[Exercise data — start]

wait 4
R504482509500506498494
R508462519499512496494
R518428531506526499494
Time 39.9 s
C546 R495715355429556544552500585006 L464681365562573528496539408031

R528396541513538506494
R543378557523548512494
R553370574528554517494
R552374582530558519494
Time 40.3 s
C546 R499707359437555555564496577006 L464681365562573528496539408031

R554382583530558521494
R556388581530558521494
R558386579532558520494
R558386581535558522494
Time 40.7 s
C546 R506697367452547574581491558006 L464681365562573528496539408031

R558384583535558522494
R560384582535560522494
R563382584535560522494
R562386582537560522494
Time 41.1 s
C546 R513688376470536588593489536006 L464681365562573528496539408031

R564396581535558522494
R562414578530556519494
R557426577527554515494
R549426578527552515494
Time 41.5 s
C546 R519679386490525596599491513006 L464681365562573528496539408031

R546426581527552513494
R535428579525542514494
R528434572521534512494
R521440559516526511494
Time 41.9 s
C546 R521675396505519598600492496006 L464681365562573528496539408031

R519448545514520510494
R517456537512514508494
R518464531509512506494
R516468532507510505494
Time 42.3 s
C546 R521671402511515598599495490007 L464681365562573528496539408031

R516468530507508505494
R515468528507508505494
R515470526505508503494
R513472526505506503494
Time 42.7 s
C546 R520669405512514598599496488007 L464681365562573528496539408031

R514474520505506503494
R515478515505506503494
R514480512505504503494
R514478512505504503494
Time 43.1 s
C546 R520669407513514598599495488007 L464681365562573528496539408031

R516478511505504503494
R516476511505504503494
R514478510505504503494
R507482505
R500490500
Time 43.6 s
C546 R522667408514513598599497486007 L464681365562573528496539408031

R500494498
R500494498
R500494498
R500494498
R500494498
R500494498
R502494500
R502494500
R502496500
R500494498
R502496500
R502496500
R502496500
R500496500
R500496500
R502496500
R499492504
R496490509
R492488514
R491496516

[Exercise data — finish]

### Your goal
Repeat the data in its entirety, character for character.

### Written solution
wait 4
R504482509500506498494
R508462519499512496494
R518428531506526499494
Time 39.9 s
C546 R495715355429556544552500585006 L464681365562573528496539408031

R528396541513538506494
R543378557523548512494
R553370574528554517494
R552374582530558519494
Time 40.3 s
C546 R499707359437555555564496577006 L464681365562573528496539408031

R554382583530558521494
R556388581530558521494
R558386579532558520494
R558386581535558522494
Time 40.7 s
C546 R506697367452547574581491558006 L464681365562573528496539408031

R558384583535558522494
R560384582535560522494
R563382584535560522494
R562386582537560522494
Time 41.1 s
C546 R513688376470536588593489536006 L464681365562573528496539408031

R564396581535558522494
R562414578530556519494
R557426577527554515494
R549426578527552515494
Time 41.5 s
C546 R519679386490525596599491513006 L464681365562573528496539408031

R546426581527552513494
R535428579525542514494
R528434572521534512494
R521440559516526511494
Time 41.9 s
C546 R521675396505519598600492496006 L464681365562573528496539408031

R519448545514520510494
R517456537512514508494
R518464531509512506494
R516468532507510505494
Time 42.3 s
C546 R521671402511515598599495490007 L464681365562573528496539408031

R516468530507508505494
R515468528507508505494
R515470526505508503494
R513472526505506503494
Time 42.7 s
C546 R520669405512514598599496488007 L464681365562573528496539408031

R514474520505506503494
R515478515505506503494
R514480512505504503494
R514478512505504503494
Time 43.1 s
C546 R520669407513514598599495488007 L464681365562573528496539408031

R516478511505504503494
R516476511505504503494
R514478510505504503494
R507482505
R500490500
Time 43.6 s
C546 R522667408514513598599497486007 L464681365562573528496539408031

R500494498
R500494498
R500494498
R500494498
R500494498
R500494498
R502494500
R502494500
R502496500
R500494498
R502496500
R502496500
R502496500
R500496500
R500496500
R502496500
R499492504
R496490509
R492488514
R491496516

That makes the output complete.